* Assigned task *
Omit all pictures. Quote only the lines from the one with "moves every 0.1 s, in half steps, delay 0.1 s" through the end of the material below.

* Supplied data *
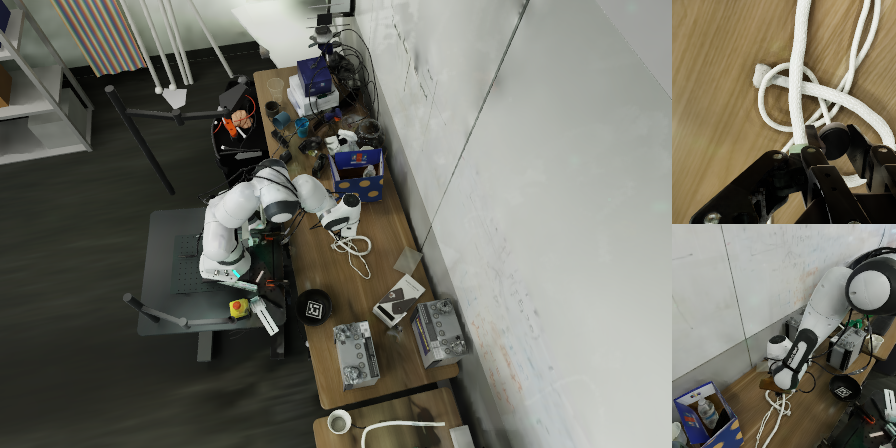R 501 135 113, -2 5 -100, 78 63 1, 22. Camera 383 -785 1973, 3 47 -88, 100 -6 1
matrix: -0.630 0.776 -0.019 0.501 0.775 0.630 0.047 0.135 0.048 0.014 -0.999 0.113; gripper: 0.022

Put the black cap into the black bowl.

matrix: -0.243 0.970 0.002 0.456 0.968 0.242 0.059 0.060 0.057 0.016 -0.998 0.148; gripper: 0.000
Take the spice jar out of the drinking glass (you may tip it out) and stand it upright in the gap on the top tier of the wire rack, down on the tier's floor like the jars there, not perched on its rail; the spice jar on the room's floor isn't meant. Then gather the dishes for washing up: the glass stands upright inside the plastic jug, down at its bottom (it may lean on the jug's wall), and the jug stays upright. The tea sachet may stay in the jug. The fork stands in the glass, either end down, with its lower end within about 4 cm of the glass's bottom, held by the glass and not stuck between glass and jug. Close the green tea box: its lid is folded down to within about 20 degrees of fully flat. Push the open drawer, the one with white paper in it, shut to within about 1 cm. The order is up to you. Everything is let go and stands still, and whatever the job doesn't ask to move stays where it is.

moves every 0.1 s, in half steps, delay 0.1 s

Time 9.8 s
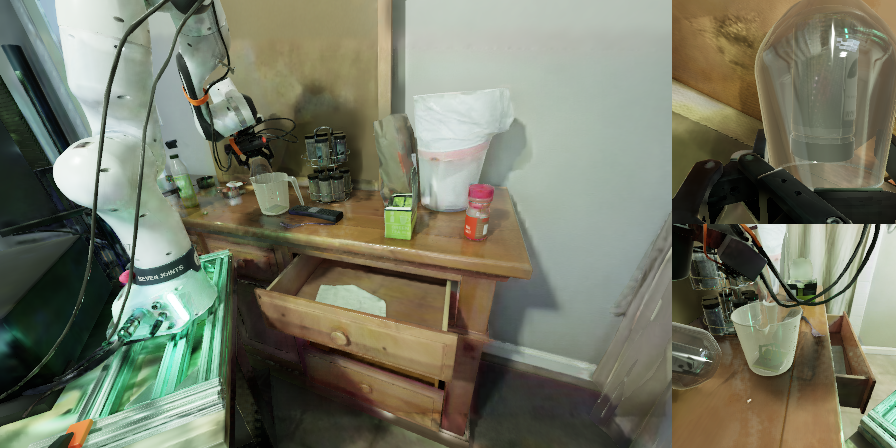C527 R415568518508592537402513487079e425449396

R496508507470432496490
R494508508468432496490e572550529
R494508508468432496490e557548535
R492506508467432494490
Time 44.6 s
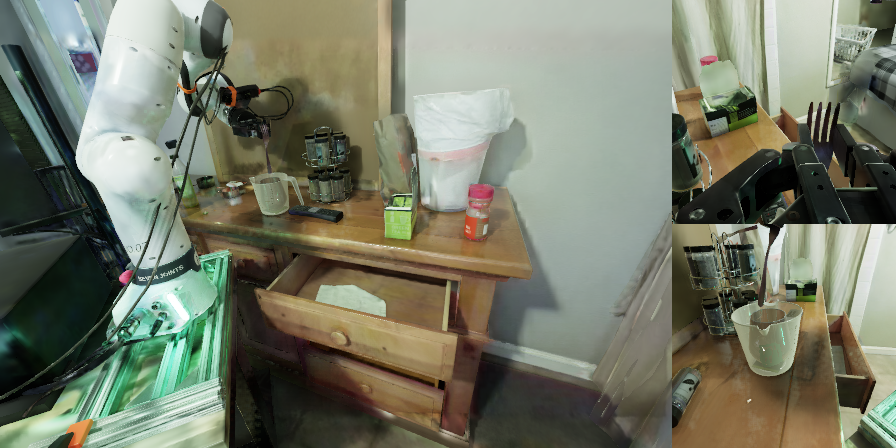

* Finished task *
moves every 0.1 s, in half steps, delay 0.1 s

Time 9.8 s
C527 R415568518508592537402513487079e425449396

R496508507470432496490
R494508508468432496490e572550529
R494508508468432496490e557548535
R492506508467432494490
Time 44.6 s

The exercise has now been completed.